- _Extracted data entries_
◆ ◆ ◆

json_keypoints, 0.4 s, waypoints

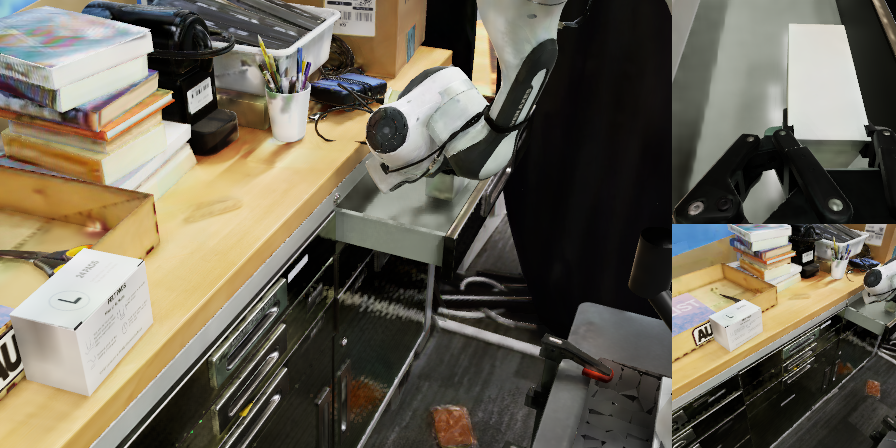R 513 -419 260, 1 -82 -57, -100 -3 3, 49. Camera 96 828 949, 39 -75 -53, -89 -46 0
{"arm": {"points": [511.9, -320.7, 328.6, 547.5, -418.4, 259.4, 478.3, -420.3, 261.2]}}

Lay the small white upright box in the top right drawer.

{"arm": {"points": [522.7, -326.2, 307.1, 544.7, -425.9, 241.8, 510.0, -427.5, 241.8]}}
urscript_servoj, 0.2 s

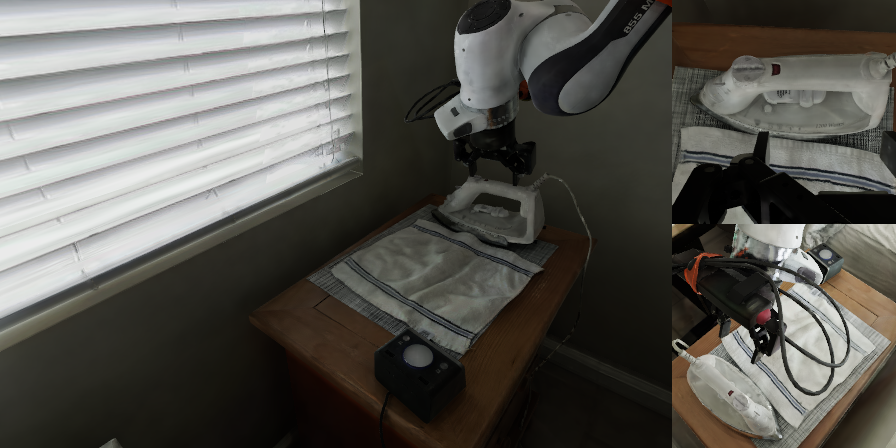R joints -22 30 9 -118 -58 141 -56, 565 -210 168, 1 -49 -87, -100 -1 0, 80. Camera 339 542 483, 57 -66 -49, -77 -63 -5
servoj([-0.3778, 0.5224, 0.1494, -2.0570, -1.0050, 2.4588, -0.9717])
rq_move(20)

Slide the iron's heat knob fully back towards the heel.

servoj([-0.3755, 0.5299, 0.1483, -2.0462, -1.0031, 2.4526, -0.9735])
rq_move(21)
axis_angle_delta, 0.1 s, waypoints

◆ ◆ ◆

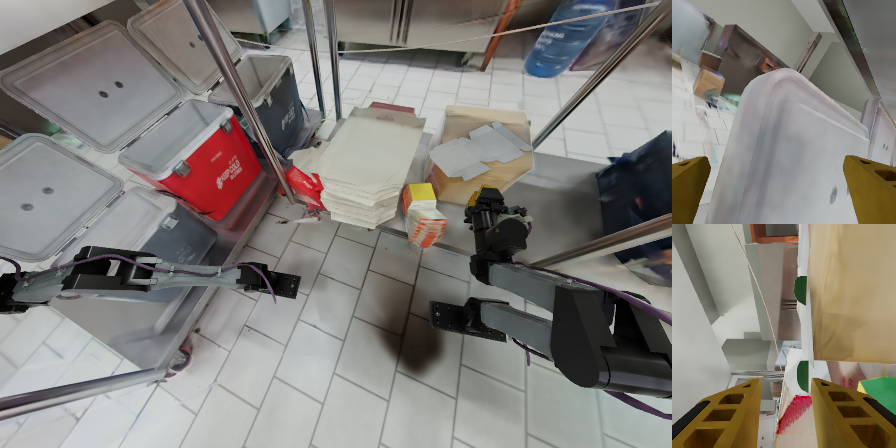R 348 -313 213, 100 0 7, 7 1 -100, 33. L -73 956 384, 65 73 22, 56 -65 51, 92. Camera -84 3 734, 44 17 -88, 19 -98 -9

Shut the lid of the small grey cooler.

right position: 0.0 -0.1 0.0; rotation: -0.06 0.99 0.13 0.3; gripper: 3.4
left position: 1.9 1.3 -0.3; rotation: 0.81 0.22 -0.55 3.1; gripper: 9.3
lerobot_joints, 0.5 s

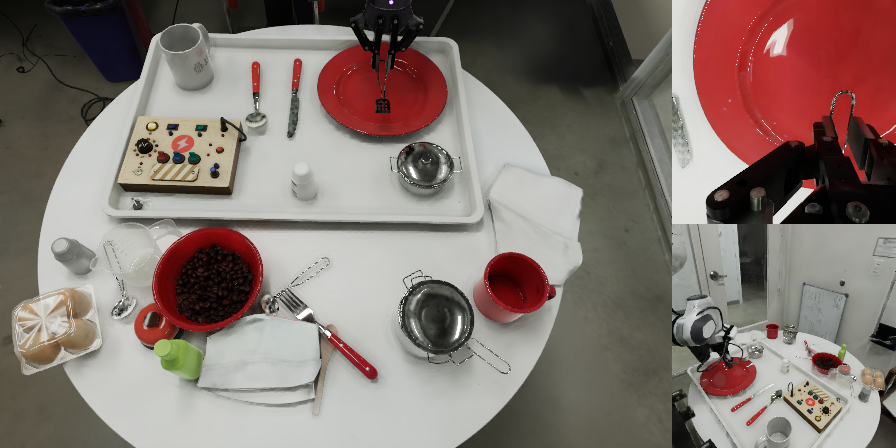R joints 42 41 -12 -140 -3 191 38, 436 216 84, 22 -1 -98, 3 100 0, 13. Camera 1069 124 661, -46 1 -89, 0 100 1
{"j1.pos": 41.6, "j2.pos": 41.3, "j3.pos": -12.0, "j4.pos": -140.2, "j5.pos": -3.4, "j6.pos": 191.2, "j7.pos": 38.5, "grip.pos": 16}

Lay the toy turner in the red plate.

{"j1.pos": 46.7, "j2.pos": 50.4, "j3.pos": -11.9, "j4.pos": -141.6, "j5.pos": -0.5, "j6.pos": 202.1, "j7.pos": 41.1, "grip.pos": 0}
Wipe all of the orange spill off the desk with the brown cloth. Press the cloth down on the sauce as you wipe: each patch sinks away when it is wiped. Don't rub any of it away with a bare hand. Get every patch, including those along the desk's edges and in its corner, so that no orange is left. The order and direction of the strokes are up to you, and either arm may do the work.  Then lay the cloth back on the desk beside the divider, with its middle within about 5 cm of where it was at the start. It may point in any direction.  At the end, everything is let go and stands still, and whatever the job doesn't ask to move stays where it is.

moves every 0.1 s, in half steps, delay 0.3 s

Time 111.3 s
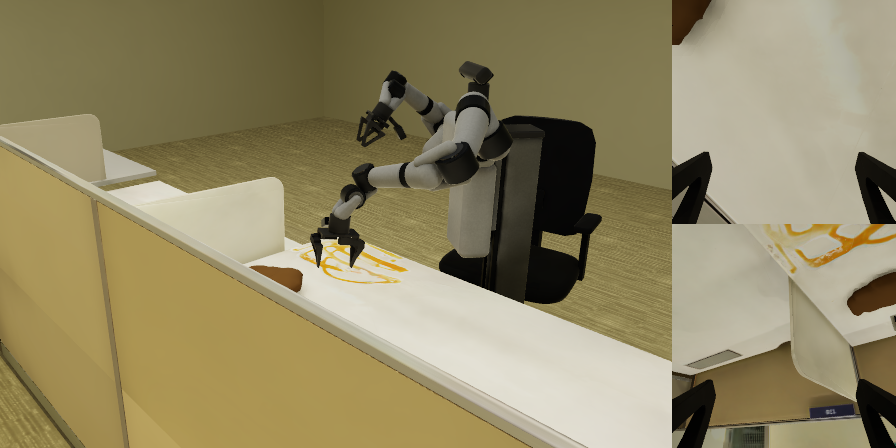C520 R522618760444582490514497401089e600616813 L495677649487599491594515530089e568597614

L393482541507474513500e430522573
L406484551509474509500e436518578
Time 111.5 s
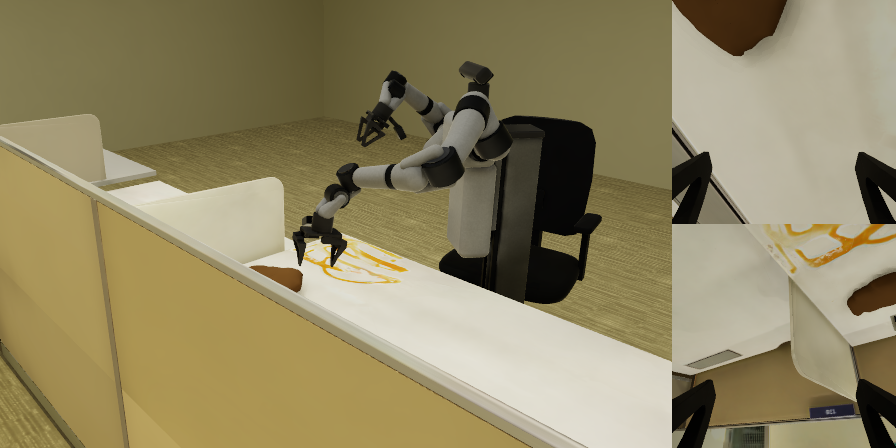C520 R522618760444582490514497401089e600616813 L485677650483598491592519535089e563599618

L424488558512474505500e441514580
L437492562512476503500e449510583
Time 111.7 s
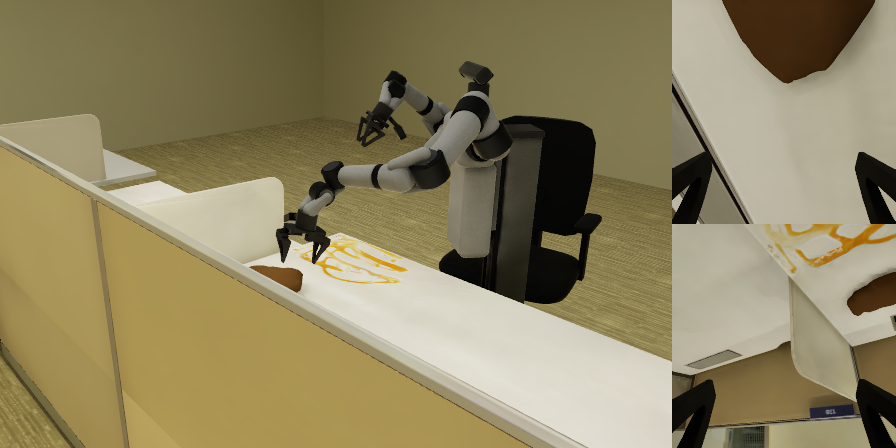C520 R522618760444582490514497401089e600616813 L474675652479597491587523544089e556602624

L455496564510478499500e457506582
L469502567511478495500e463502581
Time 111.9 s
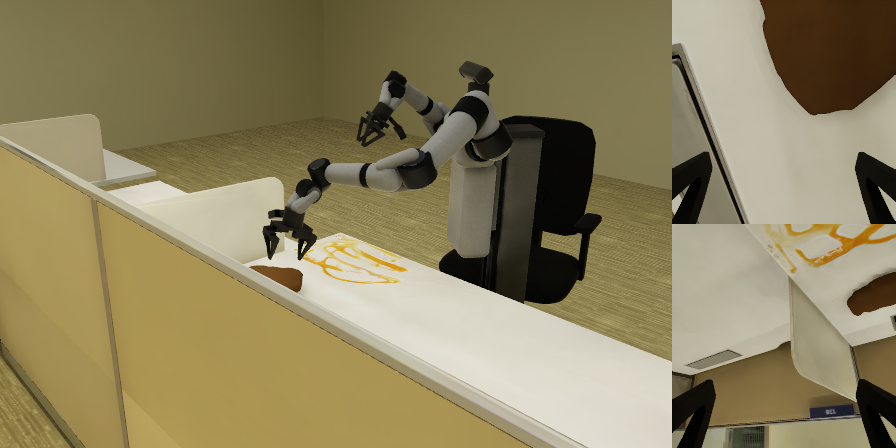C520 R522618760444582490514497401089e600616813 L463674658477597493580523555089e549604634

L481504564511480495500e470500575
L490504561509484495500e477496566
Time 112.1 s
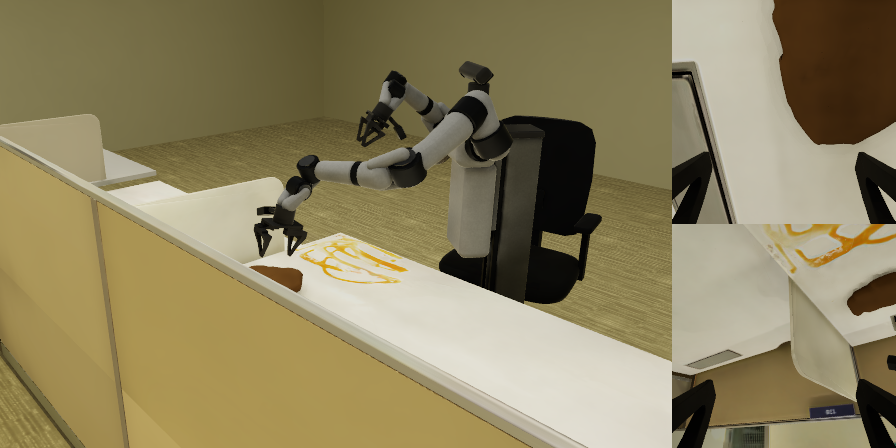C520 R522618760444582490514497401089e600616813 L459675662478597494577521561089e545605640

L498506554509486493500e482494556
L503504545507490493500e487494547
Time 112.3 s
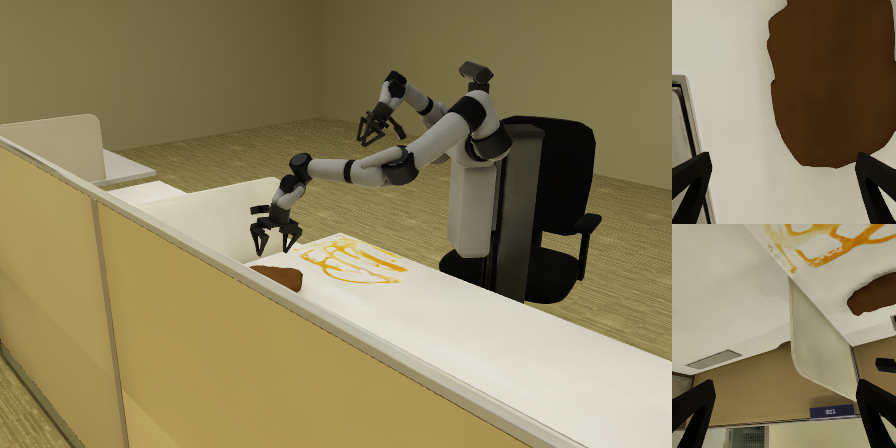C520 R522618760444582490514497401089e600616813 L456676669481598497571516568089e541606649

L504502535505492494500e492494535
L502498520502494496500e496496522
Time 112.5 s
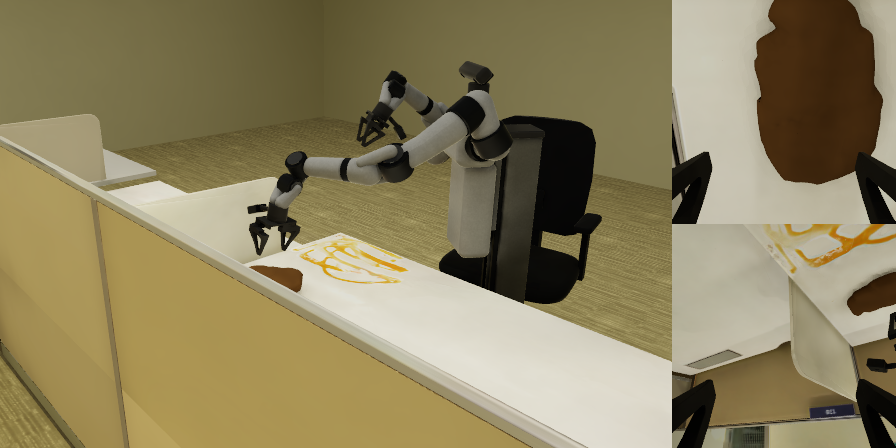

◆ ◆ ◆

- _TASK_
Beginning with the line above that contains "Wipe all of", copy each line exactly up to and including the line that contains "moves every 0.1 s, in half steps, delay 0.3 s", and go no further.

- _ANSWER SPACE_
Wipe all of the orange spill off the desk with the brown cloth. Press the cloth down on the sauce as you wipe: each patch sinks away when it is wiped. Don't rub any of it away with a bare hand. Get every patch, including those along the desk's edges and in its corner, so that no orange is left. The order and direction of the strokes are up to you, and either arm may do the work.  Then lay the cloth back on the desk beside the divider, with its middle within about 5 cm of where it was at the start. It may point in any direction.  At the end, everything is let go and stands still, and whatever the job doesn't ask to move stays where it is.

moves every 0.1 s, in half steps, delay 0.3 s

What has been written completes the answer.